If the parties cannot reach an agreement and persist in their respective interpretations of the relevant laws, the tribunal shall proceed as follows: Based on the investigation conducted during the hearing and after thoroughly considering the opinions of both parties, as well as taking into account the background, customs and customary practice of the tribunal, the tribunal will make a ruling and interpret the disputed issues.

This will be done by relying on the evidence collected at the hearing, applying the principles of contract interpretation, and considering the contents of the contract in dispute. Alternatively, the parties can be deemed to have failed to reach an agreement on the applicable law, as previously analysed, and the tribunal shall determine the applicable law.

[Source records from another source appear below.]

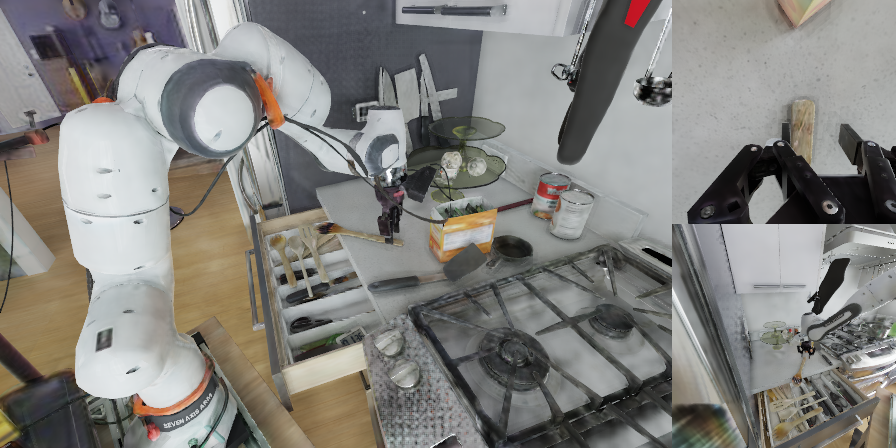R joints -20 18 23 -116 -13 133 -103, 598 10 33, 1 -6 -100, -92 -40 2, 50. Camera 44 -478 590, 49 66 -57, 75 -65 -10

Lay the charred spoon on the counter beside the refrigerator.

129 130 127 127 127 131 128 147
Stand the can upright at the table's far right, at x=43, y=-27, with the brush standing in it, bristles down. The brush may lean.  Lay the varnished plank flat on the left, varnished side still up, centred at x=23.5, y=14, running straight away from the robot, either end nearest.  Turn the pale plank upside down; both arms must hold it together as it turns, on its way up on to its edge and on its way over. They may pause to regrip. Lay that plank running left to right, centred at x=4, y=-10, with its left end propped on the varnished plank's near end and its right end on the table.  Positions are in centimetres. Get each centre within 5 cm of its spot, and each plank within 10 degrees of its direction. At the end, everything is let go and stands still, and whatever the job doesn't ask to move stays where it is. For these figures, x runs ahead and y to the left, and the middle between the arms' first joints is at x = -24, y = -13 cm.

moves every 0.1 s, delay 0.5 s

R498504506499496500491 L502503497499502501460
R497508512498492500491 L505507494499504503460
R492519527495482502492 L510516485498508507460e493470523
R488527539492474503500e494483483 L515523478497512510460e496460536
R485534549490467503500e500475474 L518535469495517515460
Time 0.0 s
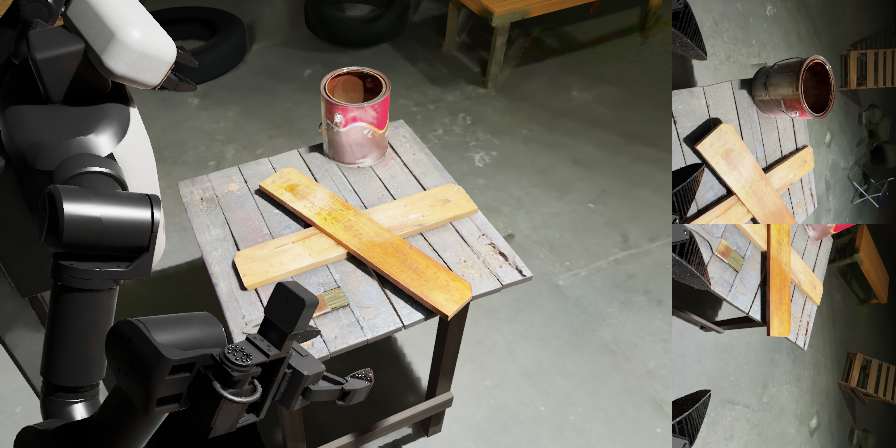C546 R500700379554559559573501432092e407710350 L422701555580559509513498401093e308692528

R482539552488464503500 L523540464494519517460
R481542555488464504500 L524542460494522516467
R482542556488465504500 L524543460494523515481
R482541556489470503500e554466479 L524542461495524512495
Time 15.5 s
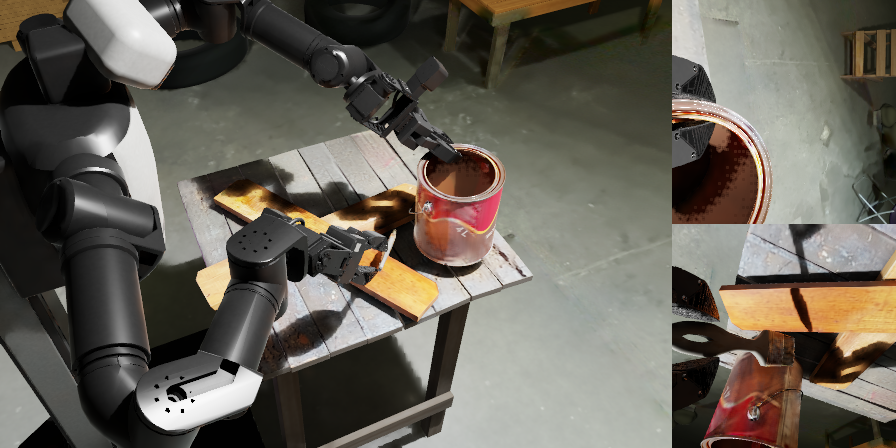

The issue of ascertaining foreign laws plays a crucial role in foreign-related commercial arbitration cases. Practical situations may arise where the parties involved face challenges in ascertaining foreign laws due to factors such as time constraints, cost considerations, differing approaches, or delays and prolonged arbitration proceedings while the parties seek to ascertain foreign laws.

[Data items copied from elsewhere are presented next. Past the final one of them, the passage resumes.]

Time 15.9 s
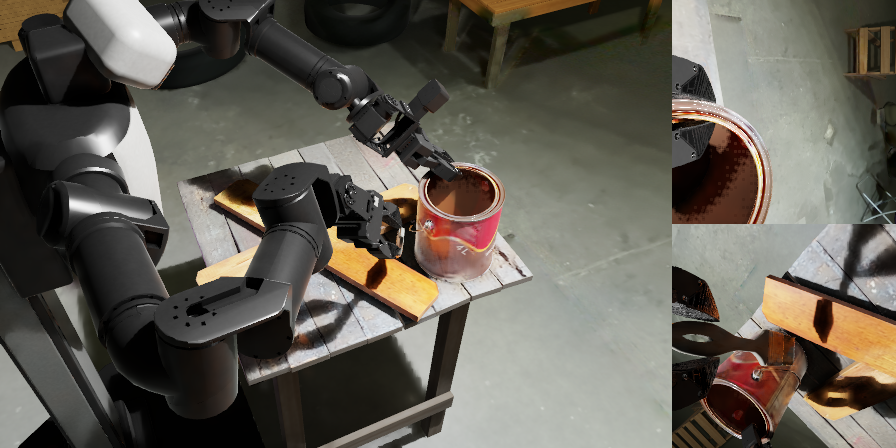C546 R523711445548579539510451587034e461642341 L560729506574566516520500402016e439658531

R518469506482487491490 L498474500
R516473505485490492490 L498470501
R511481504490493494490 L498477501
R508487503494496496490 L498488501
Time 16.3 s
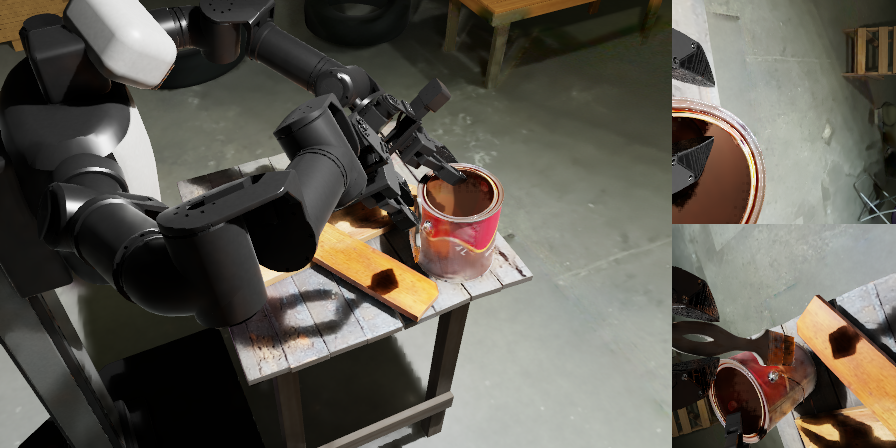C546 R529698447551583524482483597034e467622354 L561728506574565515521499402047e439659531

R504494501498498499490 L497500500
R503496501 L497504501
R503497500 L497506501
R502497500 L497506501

In the author’s opinion, the Interpretations II of Law of the People’s Republic of China on the Application of Laws for Foreign-related Civil Relations, issued by the Supreme People’s Court (SPC) and effective from 1 January 2024, offer a valuable solution to ascertainment challenges.

The interpretations provide an expanded range of methods for ascertainment of foreign laws, including: the establishment or participation of the SPC in co-operation mechanisms for legal ascertainment; the involvement of experts from the International Commercial Expert Committee of the SPC; and utilisation of services from legal ascertainment agencies or Chinese and foreign legal experts.

By referring to the interpretations, the parties may also ascertain foreign laws in a more convenient and efficient manner in the arbitral proceedings. This enables them to express their opinions on the relevant issues and safeguard their rights and interests. It also enhances the tribunal’s ability to comprehensively apply the jointly selected laws and conduct a thorough analysis of the case at hand.